Sur le premier point, le monopole du ministère public pose problème au regard des droits des victimes, qui ne pourraient pas mettre elles-mêmes l’action publique en mouvement en se constituant partie civile. Certes le monopole du ministère public dans le déclenchement des poursuites existe d’une manière générale (article 113-8 du code pénal) dans tous les cas où la loi pénale française est applicable à des délits commis hors du territoire national, du fait de la nationalité de l’auteur des infractions (article 113-6 du code pénal) ou de la victime (article 113-7 du code pénal). Il s’applique aussi lorsque la justice française est compétente pour juger d’un suspect dont notre pays refuse l’extradition (article 113-8-1 du code pénal) et aux différentes situations dans lesquelles la justice française peut poursuivre un étranger ayant sa résidence habituelle sur le territoire de la République (pour les cas de tourisme sexuel impliquant des mineurs, de clonage reproductif et d’activités mercenaires, qui constituent des délits).

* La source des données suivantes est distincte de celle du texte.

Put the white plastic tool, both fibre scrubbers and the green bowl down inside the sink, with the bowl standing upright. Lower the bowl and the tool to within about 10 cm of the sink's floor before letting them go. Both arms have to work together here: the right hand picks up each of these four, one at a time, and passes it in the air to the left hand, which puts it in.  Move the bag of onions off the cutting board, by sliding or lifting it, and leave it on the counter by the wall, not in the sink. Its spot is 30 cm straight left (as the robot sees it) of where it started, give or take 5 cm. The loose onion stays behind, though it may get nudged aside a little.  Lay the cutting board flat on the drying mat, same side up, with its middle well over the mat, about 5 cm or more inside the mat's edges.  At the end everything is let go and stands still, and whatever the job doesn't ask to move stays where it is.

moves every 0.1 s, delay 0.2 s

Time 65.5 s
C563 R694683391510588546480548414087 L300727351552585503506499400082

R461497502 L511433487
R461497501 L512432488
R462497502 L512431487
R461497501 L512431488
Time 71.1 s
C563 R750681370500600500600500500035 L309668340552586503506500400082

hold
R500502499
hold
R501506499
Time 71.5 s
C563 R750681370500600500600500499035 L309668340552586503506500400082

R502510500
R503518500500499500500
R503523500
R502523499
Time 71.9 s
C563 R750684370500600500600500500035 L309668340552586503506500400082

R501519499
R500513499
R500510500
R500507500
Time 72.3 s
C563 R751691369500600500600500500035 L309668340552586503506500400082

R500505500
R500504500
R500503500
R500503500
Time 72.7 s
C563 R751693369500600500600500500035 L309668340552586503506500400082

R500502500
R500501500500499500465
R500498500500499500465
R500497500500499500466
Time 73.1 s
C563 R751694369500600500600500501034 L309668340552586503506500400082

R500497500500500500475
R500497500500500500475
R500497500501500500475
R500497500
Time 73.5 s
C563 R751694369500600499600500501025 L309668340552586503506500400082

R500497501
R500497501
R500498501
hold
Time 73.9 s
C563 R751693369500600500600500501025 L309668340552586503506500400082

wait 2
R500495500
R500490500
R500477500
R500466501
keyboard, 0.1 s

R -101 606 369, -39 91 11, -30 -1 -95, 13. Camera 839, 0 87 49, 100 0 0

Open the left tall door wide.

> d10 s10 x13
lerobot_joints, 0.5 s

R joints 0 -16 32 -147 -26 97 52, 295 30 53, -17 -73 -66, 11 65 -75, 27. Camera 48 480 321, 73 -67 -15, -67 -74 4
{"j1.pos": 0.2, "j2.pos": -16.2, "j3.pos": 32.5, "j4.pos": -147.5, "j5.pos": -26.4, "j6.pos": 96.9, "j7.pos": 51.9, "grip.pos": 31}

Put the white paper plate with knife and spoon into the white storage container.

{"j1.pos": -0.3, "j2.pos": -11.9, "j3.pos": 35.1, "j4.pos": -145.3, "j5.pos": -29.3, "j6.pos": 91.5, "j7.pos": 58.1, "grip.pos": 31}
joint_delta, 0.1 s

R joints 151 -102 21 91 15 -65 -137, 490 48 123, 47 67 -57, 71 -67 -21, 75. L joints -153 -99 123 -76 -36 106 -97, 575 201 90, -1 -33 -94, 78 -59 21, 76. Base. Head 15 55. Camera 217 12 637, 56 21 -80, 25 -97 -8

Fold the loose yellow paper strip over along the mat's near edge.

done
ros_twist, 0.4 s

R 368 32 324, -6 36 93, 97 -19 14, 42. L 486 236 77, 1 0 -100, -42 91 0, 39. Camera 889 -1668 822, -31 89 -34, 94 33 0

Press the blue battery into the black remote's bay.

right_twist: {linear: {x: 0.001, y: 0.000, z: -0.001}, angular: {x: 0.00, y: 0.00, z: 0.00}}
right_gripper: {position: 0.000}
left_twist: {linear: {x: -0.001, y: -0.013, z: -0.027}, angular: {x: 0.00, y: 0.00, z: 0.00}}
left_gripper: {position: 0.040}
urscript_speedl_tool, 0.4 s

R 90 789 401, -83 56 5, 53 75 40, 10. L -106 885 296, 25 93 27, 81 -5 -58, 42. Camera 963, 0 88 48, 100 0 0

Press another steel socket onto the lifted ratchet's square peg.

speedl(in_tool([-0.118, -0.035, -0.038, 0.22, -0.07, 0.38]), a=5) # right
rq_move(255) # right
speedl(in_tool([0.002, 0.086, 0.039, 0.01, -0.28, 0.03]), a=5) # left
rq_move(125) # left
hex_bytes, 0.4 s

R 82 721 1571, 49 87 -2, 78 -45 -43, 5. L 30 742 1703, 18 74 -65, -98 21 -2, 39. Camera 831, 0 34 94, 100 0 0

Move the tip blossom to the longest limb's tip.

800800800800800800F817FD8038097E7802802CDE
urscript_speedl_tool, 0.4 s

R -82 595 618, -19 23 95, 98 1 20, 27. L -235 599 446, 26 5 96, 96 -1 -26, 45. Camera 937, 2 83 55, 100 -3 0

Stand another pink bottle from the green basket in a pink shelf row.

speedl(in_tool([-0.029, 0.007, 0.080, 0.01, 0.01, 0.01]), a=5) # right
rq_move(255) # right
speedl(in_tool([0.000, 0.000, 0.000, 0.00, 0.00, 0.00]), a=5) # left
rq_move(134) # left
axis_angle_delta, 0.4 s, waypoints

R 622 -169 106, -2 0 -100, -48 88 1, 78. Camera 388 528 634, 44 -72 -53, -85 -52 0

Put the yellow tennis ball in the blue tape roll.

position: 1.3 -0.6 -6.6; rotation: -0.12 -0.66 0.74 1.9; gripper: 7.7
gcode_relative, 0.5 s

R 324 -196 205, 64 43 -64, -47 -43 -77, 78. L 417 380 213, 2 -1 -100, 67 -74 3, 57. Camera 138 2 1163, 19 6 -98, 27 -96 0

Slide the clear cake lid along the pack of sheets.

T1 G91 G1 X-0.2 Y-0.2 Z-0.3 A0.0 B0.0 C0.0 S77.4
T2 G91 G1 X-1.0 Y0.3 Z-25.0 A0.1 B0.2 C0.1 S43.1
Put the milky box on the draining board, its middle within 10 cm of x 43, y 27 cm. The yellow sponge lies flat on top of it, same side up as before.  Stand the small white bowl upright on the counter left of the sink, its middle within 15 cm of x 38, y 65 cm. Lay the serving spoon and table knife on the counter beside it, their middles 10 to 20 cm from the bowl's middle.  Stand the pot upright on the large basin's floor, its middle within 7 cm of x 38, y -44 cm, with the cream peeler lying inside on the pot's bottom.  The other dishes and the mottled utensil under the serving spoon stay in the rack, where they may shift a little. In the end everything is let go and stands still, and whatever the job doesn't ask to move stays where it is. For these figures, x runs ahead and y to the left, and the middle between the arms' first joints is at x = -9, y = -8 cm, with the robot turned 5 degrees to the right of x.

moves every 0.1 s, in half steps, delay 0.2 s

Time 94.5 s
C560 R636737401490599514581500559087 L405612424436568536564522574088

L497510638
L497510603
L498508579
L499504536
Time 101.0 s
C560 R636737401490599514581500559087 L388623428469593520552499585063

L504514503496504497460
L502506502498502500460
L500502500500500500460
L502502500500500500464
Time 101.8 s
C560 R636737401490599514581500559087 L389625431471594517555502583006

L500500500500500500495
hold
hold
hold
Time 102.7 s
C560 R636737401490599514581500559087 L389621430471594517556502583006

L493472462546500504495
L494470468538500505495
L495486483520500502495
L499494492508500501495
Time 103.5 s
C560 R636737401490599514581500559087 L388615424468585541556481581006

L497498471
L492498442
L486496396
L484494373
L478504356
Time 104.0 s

Mais imposer cette limitation dans le cas des crimes les plus graves n’apparaît ni nécessaire ni pertinent. Ce n’est pas nécessaire car la crainte de voir déposer de très nombreuses plaintes n’est pas fondée : en matière de torture, seule une quinzaine de plaintes a été déposée en France sur le fondement de la convention du 10 décembre 1984 pour l’application de laquelle la France s’est reconnue une compétence universelle, et deux procès ont été menés à leur terme. Il n’y a aucune raison que l’on assiste à une explosion du nombre de plaintes contre des auteurs présumés de crimes contre l’humanité ou de crimes de guerre. Ce n’est pas non plus pertinent, car la France a toujours été très attachée à la défense des droits des victimes, tant en droit interne qu’au niveau international. Elle a notamment obtenu que ceux-ci soient mieux pris en compte devant la Cour pénale internationale. Ce monopole induirait en outre une différence de traitement entre les victimes selon les crimes dont elles ont eu à souffrir (crimes contre l’humanité ou crime de guerre d’une part, actes de torture ou de terrorisme d’autre part).

Sur le second point, il n’est évidemment pas question que la justice française fasse de la concurrence à la Cour pénale internationale en prétendant enquêter sur une affaire qui aurait été soumise à la Cour ou juger une personne que cette dernière poursuit. Mais le Statut de Rome ne prévoit aucun mécanisme permettant à la Cour de décliner sa compétence. En effet, en application du Statut, c’est la Cour qui est amenée à intervenir en complément des juridictions nationales, et non l’inverse.

Du moment qu’aucune procédure concernant les crimes en question n’est en cours devant la Cour pénale internationale, et qu’aucun Etat n’a demandé son extradition, la justice française doit pouvoir être compétente pour poursuivre le suspect.